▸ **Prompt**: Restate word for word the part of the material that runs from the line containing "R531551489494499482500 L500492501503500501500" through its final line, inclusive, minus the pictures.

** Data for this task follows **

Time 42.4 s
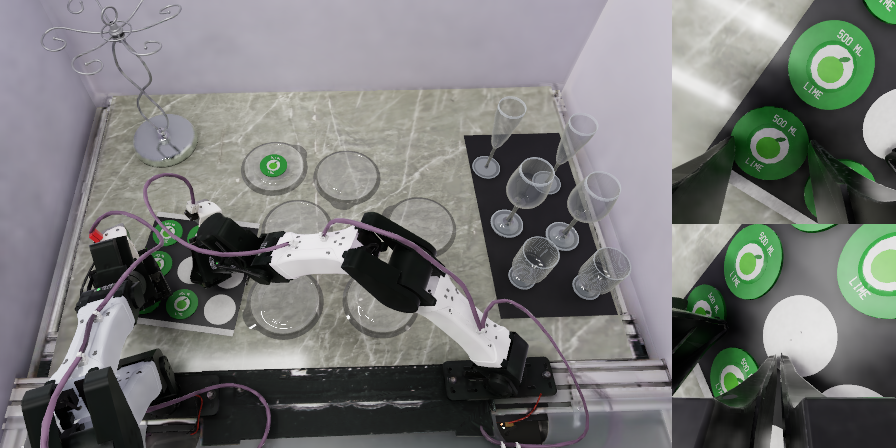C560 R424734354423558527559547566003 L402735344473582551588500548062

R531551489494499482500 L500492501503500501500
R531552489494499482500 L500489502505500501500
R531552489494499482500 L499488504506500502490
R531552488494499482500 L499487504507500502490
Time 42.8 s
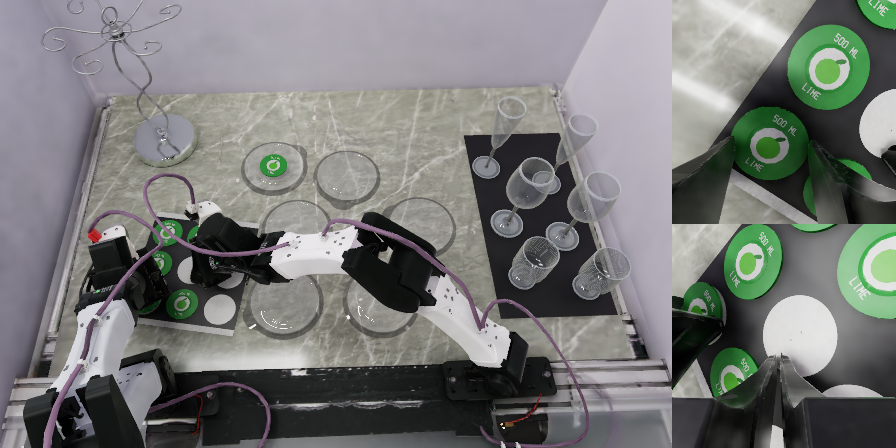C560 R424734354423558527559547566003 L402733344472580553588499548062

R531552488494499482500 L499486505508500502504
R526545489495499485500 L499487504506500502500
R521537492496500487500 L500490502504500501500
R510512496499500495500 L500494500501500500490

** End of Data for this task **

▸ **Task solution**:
R531551489494499482500 L500492501503500501500
R531552489494499482500 L500489502505500501500
R531552489494499482500 L499488504506500502490
R531552488494499482500 L499487504507500502490
Time 42.8 s
C560 R424734354423558527559547566003 L402733344472580553588499548062

R531552488494499482500 L499486505508500502504
R526545489495499485500 L499487504506500502500
R521537492496500487500 L500490502504500501500
R510512496499500495500 L500494500501500500490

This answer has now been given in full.